– Вылезай!
– Так зачем нас привезли?
К авто подошёл низенький человек в кожанке, с торчащими усиками и бородкой клинышком «под Троцкого».
– Вгагов тгудового нагода гастгеливать!
– Людей у них не хватает, понимаешь ли, – буркнул завхоз. Вот и нас даже задействовали…
Их построили шеренгой перед колышущимся рядом бледных измученных людей, в одном белом исподнем. Лица одних дышали ненавистью, вторых – выражали невыносимое страдание, но многие держались спокойно и с достоинством, неведомым Фомину. Иван старался на них не смотреть, отводил взгляд. Но, и справа и слева, на всём пространстве неровного пустыря – стояли такие же расстрельные команды, звучали залпы, падали в ров убитые, конвоиры подводили следующих.
– Быстгей, товагищи, ского стемнеет. А нам кговь из носу -упгавится надо! – суетился человек в кожанке.
– Во врагов трудового народа, беляков, буржуев, эксплуататоров, – цельсь!
Иван неловко вскинул винтовку. Перед ним стоял бледный юноша, почти ровесник, его тоненькие усики нелепо топорщились, но взгляд был направлен прямо на него, Ивана. Смотрел он смело, с вызовом.
– Пли!
Иван зажмурился и выстрелил.
***
Теперь юноша вновь смотрел на него с фотографии в парижской квартире. Сомнений не было – это был он. Иван Никифорович закрыл лицо руками.
– Да что с вами, Иван Никифорович! Присядьте, присядьте, сейчас Анна воды принесёт!

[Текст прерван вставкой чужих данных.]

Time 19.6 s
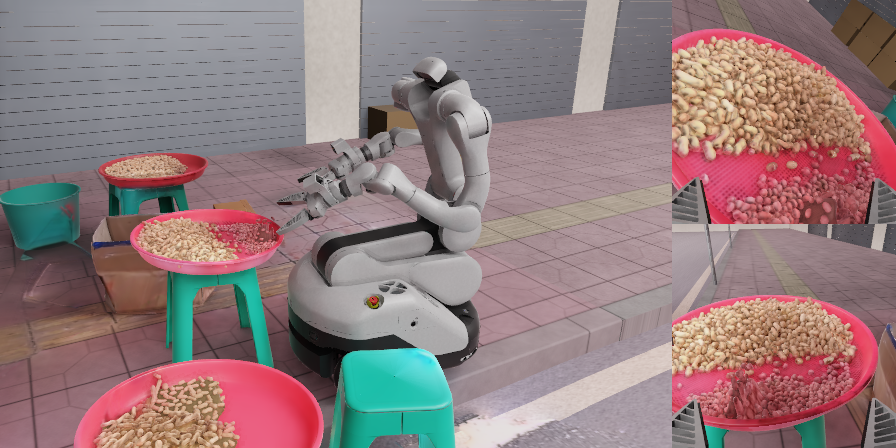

Ворох мыслей пронёсся в голове у Фомина. «Признаться? Тогда прощай ресторан, повар-кондитер, нарядные господа, Париж! Они не убьют, но точно за дверь выставят. И холодно так смолчат. Господа, господа. Сколько же в вас достоинства, как вы умирали тогда, на пустыре в Феодосии… А если соврать, что от водки голова закружилась, с голодухи? И что? Как потом он в глаза будет смотреть Сергею Петровичу? Как? Нет, уж лучше он сейчас скажет, а потом уйдёт, уедет на восток, сдастся нашим. В если в Сибирь его упекут – и поделом!»
– С…сергей, Сергей Петрович, не надо воды! Я должен вам сказать! Это я, я вашего брата того…
Сбивчивая покаянная речь вперемежку со слезами полилась из Ивана Никифоровича. Он по-прежнему сидел зажмурившись, лишь кончив говорить, робко, в наступившей внезапно тишине, открыл глаза.
– Всё что вы сказали, Иван Никифорович, очень печально. Но вы, вероятно, ошибаетесь. Брат мой был санитаром, в боевых частях не служил по здоровью, переболел тифом, и тогда, перед концом, был очень слаб. Вероятнее всего он погиб по естественным причинам. Ведь не могли же расстрелять больного человека, да ещё и в форме красного креста! Нет, нет, не возводите на себя напраслину. И Богу, Богу несите ваше покаяние. Завтра же в церковь! Я вас проведу! Он всех прощает, на кресте даже палачей своих простил. «Ибо не ведают, что творят». Вот и вы не ведали. Вас заставили. Очиститесь перед богом и живите дальше!
– А вы, вы разве прощаете?
– Я – православный человек. Прощаю, я вас прощаю! Это не вы, это не можете быть вы! Я же вижу, вы – добрый русский человек! Завтра – в десять жду вас у собора. Исповедаетесь. А потом поведу вас устраивать. И забудем об этом.
Иван всё ещё не верил своим ушам. Нет, не могло быть сомнений, что это был он. Он сделал. Но Сергей Петрович, как он всё повернул!
– Я пойду, пожалуй. Завтра буду в церкви. Мне теперь другой дороги нет.
– Вот и прекрасно!
***
Фомин шёл по парижским улицам. Весь хмель слетел из него, но и камень, тяжёлый камень, присутствие которого всегда напоминало о себе приступами нечаянной тоски, вдруг стал легче. Он явственно ощутил этот камень, слепленный из лжи, притворства, изворотливости, животного страха за свою шкуру, равнодушия к чужим страданиям, тупого оцепенения. "Как я могу жить с этим, Господи? Мочь ведь нет!" Желание распахнуться и исторгнуть из себя эту склизскую ношу всё возрастало в душе Ивана. "Завтра, завтра" – бормотал он про себя. "Завтра легше станет. Лишь бы Он простил".